La apreciación de Orozco es también compartida por Margarita Gutiérrez, representante de la no gubernamental Ongawa, organización de origen español que desde hace 20 años tiene presencia en Nicaragua. Gutiérrez afirma que la posibilidad de acceder tanto al agua como al saneamiento en las zonas rurales debe ser interpretada como un derecho humano.

“Cuando se habla de agua o saneamiento no es solamente número, cobertura, acceso; cuando se desarrollen proyectos se deben hacer desde la categoría del derecho: disponibilidad, asequibilidad que tiene que ver con el pago de la tarifa por el servicio y la accesibilidad del recurso”, sostiene Gutiérrez.

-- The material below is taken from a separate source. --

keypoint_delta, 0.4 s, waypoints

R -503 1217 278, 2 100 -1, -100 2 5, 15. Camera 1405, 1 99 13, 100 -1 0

Al respecto, Carmen Pong, ingeniera civil con especialidad en recursos hídricos, refiere que para hacer una buena gestión del recurso hídrico “tenés que saber también con qué contás y eso implica tener información de lo que está pasando, de lo que se está usando, el potencial del recurso y hacer un balance entre los que tienen la capacidad del cuerpo de agua versus lo que le están extrayendo, hacer un balance y tener unas medidas más eficientes del recurso y también para que no se agote, pero esa tarea le corresponde a Ineter y al Marena, pero no siempre estas instituciones tienen a mano esta información”.

Dada esa problemática de falta de información, según Pong, “queda la buena voluntad de la gente y sus tradiciones, que sabe cuándo sube o baja un río, pero también todo es dinámico, depende mucho de lo que pasa en el entorno, si vos estás deforestando ya no será la misma cantidad de agua que vas a tener en el río, si hay más población va a haber más demanda, si hay más desarrollo hay mayor impulso en la producción agrícola”.

A finales de octubre del año pasado, Ongawa presentó el segundo informe del derecho humano al agua y saneamiento en Nicaragua. El documento refleja que, aunque se ha avanzado en llevar el acceso al agua en la zona rural, paralelamente a este proceso se debe acompañar de educación para la población beneficiada sobre lo que representa el hacer uso de sistemas  de agua potable y saneamiento e higiene.

Según la resolución 64/292 de la Asamblea General de la ONU de agosto de 2010, “el Derecho al Agua Potable y Saneamiento es un derecho humano esencial para el pleno disfrute de la vida y de todos los derechos humanos”.

La gestión comunitaria del agua representa el esfuerzo y aporte que voluntariamente ofrecen los CAPS, quienes de manera organizada colaboran para que la población de las zonas rurales pueda contar con agua suficiente, saludable, aceptable, físicamente accesible y asequible como define la ONU.